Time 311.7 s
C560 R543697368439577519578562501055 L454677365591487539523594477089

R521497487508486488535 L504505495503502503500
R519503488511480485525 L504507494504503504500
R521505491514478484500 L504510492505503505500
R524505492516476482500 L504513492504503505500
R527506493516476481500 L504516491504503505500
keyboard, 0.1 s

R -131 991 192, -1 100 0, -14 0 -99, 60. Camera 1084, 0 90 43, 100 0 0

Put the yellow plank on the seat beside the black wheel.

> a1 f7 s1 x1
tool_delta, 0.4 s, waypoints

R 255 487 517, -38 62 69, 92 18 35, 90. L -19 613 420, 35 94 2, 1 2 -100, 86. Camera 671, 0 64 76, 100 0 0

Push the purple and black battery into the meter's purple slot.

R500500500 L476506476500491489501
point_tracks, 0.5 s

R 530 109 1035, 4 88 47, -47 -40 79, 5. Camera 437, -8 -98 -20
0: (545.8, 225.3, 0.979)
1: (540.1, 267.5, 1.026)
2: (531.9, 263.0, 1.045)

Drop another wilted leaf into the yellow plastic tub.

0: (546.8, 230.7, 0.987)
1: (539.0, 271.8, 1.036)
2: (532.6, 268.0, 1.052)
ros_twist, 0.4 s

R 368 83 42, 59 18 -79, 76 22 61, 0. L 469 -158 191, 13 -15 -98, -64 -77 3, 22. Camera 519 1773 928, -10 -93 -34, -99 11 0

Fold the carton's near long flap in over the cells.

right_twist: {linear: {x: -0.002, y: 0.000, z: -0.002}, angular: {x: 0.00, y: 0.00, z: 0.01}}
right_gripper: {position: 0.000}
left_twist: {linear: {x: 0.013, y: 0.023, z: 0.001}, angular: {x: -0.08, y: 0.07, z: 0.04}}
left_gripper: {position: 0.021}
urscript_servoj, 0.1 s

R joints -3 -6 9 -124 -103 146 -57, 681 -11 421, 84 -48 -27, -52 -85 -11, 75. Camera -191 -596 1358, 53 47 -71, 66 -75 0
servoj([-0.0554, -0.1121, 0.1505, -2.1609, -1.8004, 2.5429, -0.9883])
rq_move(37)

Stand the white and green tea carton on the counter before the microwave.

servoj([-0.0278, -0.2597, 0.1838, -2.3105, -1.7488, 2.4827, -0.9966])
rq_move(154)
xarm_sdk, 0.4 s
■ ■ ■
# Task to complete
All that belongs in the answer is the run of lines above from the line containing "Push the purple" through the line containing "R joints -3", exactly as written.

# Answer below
Push the purple and black battery into the meter's purple slot.

R500500500 L476506476500491489501
point_tracks, 0.5 s

R 530 109 1035, 4 88 47, -47 -40 79, 5. Camera 437, -8 -98 -20
0: (545.8, 225.3, 0.979)
1: (540.1, 267.5, 1.026)
2: (531.9, 263.0, 1.045)

Drop another wilted leaf into the yellow plastic tub.

0: (546.8, 230.7, 0.987)
1: (539.0, 271.8, 1.036)
2: (532.6, 268.0, 1.052)
ros_twist, 0.4 s

R 368 83 42, 59 18 -79, 76 22 61, 0. L 469 -158 191, 13 -15 -98, -64 -77 3, 22. Camera 519 1773 928, -10 -93 -34, -99 11 0

Fold the carton's near long flap in over the cells.

right_twist: {linear: {x: -0.002, y: 0.000, z: -0.002}, angular: {x: 0.00, y: 0.00, z: 0.01}}
right_gripper: {position: 0.000}
left_twist: {linear: {x: 0.013, y: 0.023, z: 0.001}, angular: {x: -0.08, y: 0.07, z: 0.04}}
left_gripper: {position: 0.021}
urscript_servoj, 0.1 s

R joints -3 -6 9 -124 -103 146 -57, 681 -11 421, 84 -48 -27, -52 -85 -11, 75. Camera -191 -596 1358, 53 47 -71, 66 -75 0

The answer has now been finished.